If there’s one Obama foreign-policy decision that sticks in anyone’s mind it is the “red line” in Syria. It was Mr. Obama’s decision last September, at Vladimir Putin’s invitation, to step back from his own criteria for punishing Syria’s Bashar Assad if he used chemical weapons against his own people. The voters now tanking Mr. Obama’s foreign affairs number don’t think it’s just random bad luck that Russian tanks ended up in Ukraine and some al Qaeda group they’ve never heard of took over half of Iraq in two days. The world is slipping beyond President Obama’s control, or interest. From here on out, it—and we—are in God’s hands.

Meanwhile, the Obama domestic presidency is entering its Lois Lerner phase. The Internal Revenue Service says it lost Ms. Lerner’s hard drive with emails relevant to its audits of numerous conservative citizen groups. Actually, the IRS says Lois herself lost them because the emails were on her own PC.

Then Tuesday, House Oversight Chairman Darrell Issa said the IRS also lost similarly relevant emails from six other IRS employees. At a hearing Friday, he will ask IRS Commissioner John Koskinen to explain the AWOL emails.

Barack Obama created Darrell Issa.

On Jan. 27, 2010, Mr. Obama used his State of the Union speech to explicitly criticize the justices of the U.S. Supreme Court, seated in front of him, for their campaign-finance ruling in Citizens United v. FEC.

The forces Mr. Obama put in motion with this attack were described in a seminal piece for this newspaper by former FEC Chairman Bradley Smith—”Connecting the Dots in the IRS Scandal.” Through 2012, a succession of Democratic senators urged the IRS to investigate 501(c)(4) nonprofit political groups. Mr. Obama himself in a March 2010 radio address spoke of “shadowy groups with harmless sounding names” that threaten “our democracy.”

Here’s a partial list of the American place names where the “tea party” groups audited by the IRS were organized: Franklin, Tenn.; Livonia, Mich.; Lucas, Texas; Middletown, Del.; Fishersville, Va.; Jackson, N.J.; Redding, Calif.; Chandler, Ariz.; Laurens, S.C.; Woodstown, N.J.; Wetumpka, Ala.; Kahului, Hawaii; Sidney, Ohio; Newalla, Okla.

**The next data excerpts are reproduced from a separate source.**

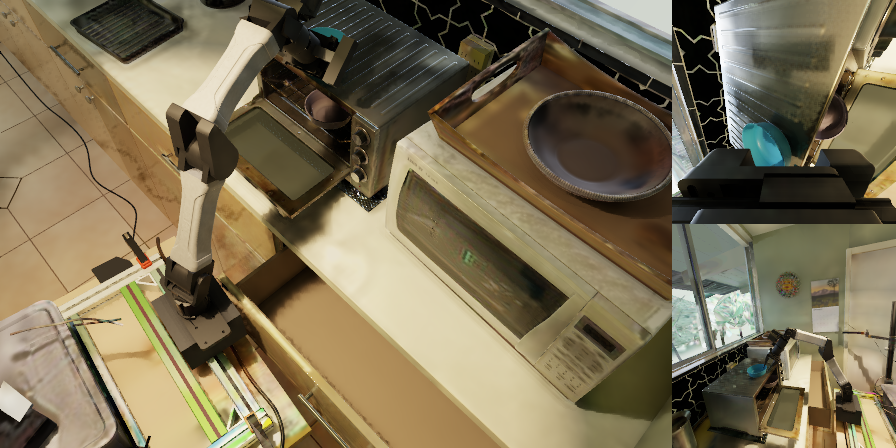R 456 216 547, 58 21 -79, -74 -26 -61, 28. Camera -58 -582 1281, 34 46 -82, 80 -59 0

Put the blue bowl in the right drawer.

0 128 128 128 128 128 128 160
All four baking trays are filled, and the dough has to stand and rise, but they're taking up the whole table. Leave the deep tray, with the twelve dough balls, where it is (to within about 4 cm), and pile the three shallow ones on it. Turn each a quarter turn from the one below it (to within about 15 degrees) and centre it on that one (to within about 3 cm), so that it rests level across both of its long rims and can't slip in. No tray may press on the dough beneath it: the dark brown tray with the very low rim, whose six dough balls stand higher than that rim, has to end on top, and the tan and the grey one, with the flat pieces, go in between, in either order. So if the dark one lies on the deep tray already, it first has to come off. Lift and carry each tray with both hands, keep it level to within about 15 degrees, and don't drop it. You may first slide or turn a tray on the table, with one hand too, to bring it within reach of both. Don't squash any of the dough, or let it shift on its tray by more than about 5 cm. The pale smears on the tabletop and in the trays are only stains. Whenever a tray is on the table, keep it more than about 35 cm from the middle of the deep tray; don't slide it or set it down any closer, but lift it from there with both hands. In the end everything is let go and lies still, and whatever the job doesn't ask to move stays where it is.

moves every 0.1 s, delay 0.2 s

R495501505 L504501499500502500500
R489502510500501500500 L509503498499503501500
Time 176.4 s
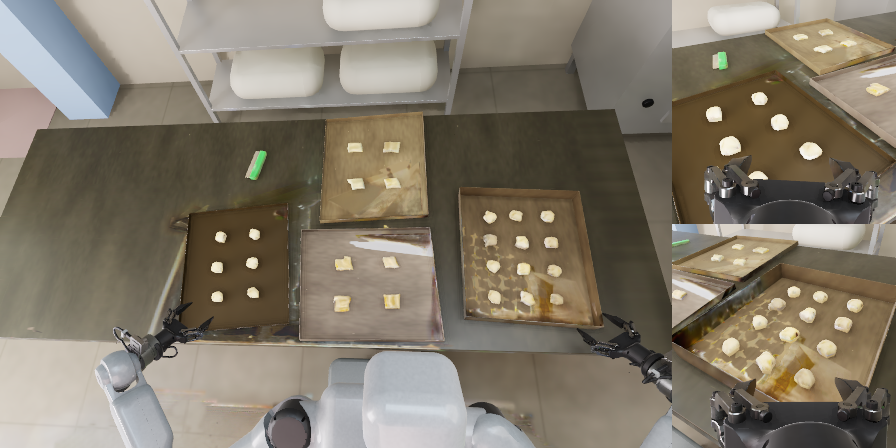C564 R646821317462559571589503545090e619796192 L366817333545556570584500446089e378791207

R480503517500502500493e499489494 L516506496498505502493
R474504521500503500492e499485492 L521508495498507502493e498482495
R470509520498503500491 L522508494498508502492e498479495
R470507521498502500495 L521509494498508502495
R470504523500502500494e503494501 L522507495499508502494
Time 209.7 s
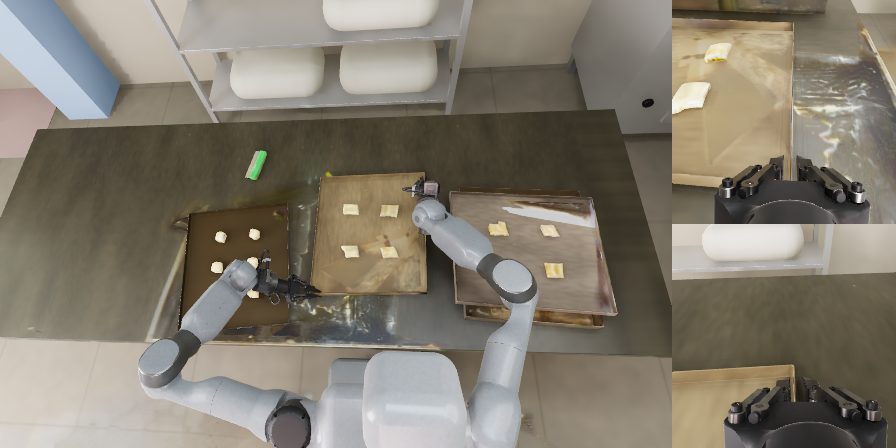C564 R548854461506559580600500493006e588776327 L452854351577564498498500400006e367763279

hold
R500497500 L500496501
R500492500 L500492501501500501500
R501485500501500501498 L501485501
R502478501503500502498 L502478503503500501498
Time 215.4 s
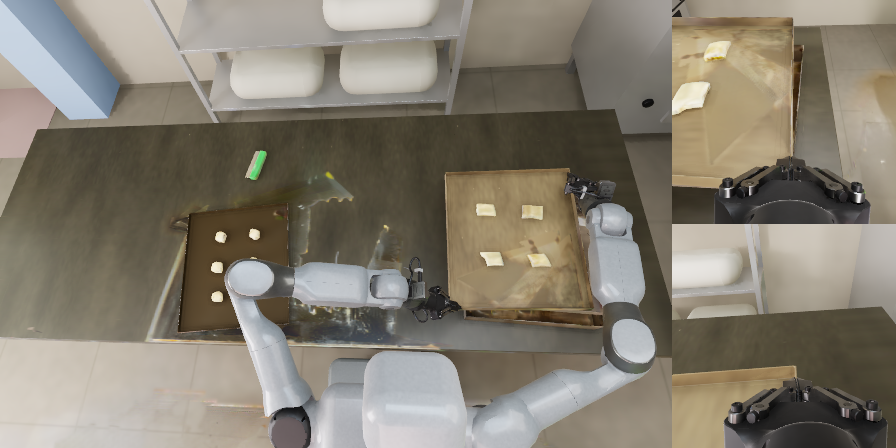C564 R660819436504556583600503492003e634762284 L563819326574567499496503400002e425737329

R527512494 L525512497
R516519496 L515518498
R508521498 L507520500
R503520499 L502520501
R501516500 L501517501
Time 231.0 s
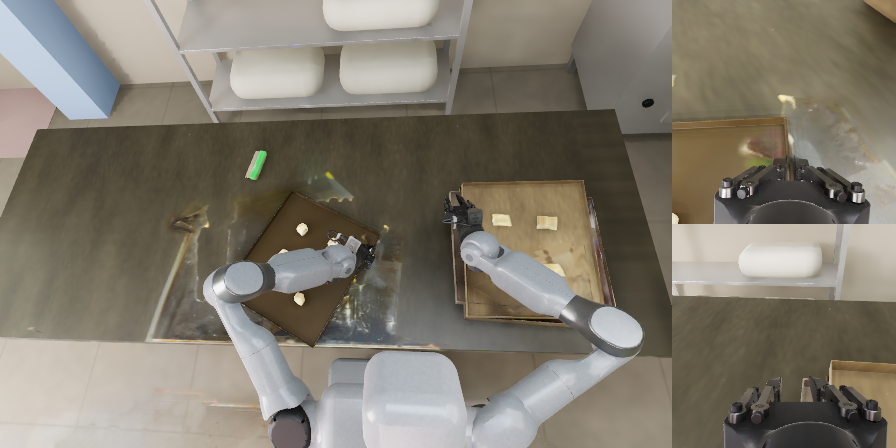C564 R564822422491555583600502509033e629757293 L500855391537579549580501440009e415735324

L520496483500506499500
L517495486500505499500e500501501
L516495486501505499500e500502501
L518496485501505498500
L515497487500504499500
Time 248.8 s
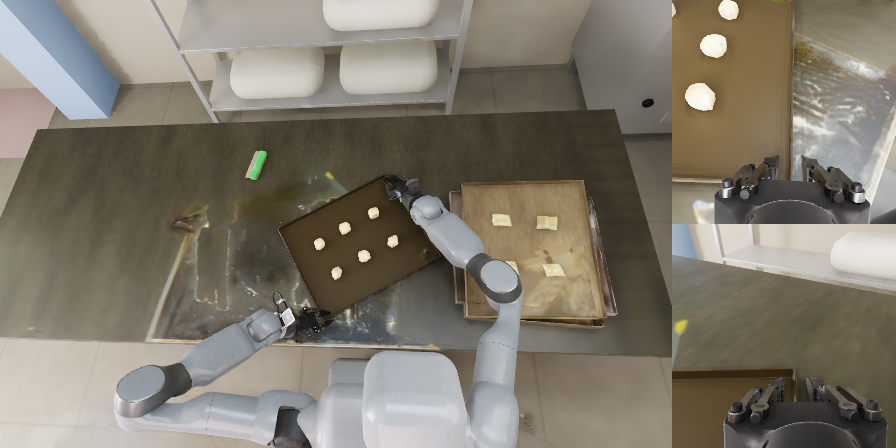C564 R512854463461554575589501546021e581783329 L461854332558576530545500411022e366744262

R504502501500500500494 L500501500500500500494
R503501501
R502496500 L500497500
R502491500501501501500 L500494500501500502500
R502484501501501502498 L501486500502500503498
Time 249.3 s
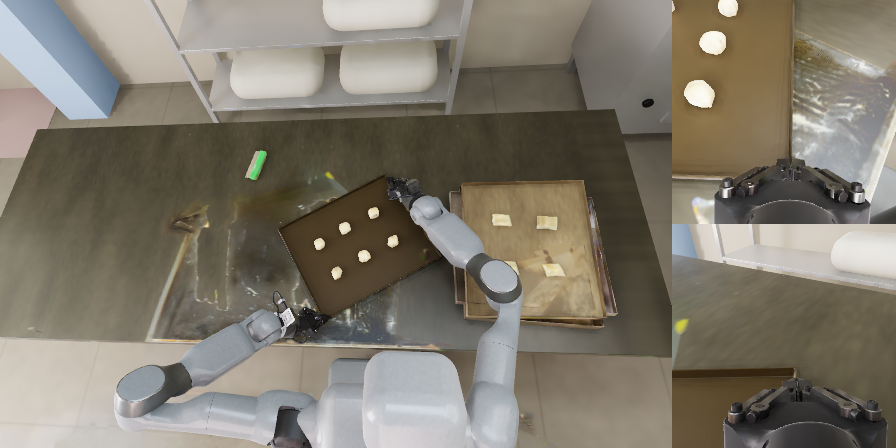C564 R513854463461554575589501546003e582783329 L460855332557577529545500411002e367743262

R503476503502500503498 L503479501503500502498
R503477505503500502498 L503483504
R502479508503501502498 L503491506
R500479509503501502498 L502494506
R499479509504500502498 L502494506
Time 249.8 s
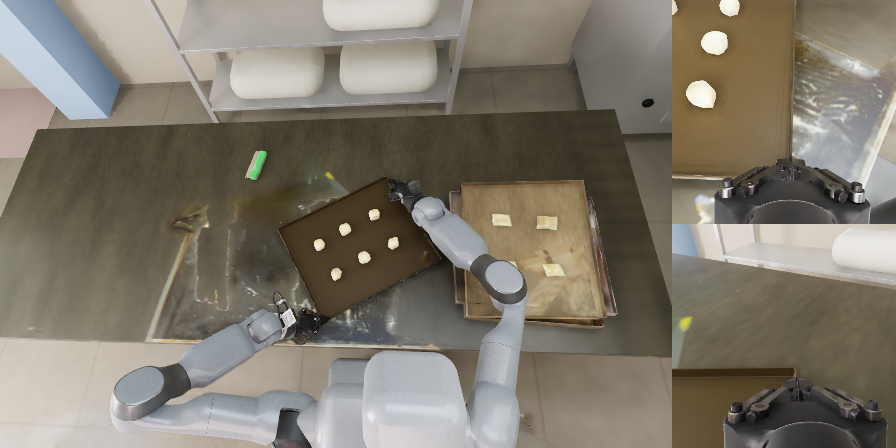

He’s right, these people do live most of their lives in the shadow of daily American life, out of the public eye. Still, they considered themselves to be very much inside “our democracy.” Then the IRS asked them for the names of their donors, what they talked about, political affiliations.

The IRS tea-party audit story isn’t Watergate; it’s worse than Watergate.

The Watergate break-in was the professionals of the party in power going after the party professionals of the party out of power. The IRS scandal is the party in power going after the most average Americans imaginable.

They didn’t need to do this. The Obama campaign machine was a wonder, perfecting the uses of social media in 2008 and 2012. But the Democrats were so crazed in 2010 by Citizens United, so convinced that anyone’s new political money might bust their hold on power, that they sicced the most feared agency in government on people who disagreed with them.

Barack Obama wanted this job. He didn’t want it to come with Ukraine, the Islamic State of Iraq and Syria or Darrell Issa. But it does.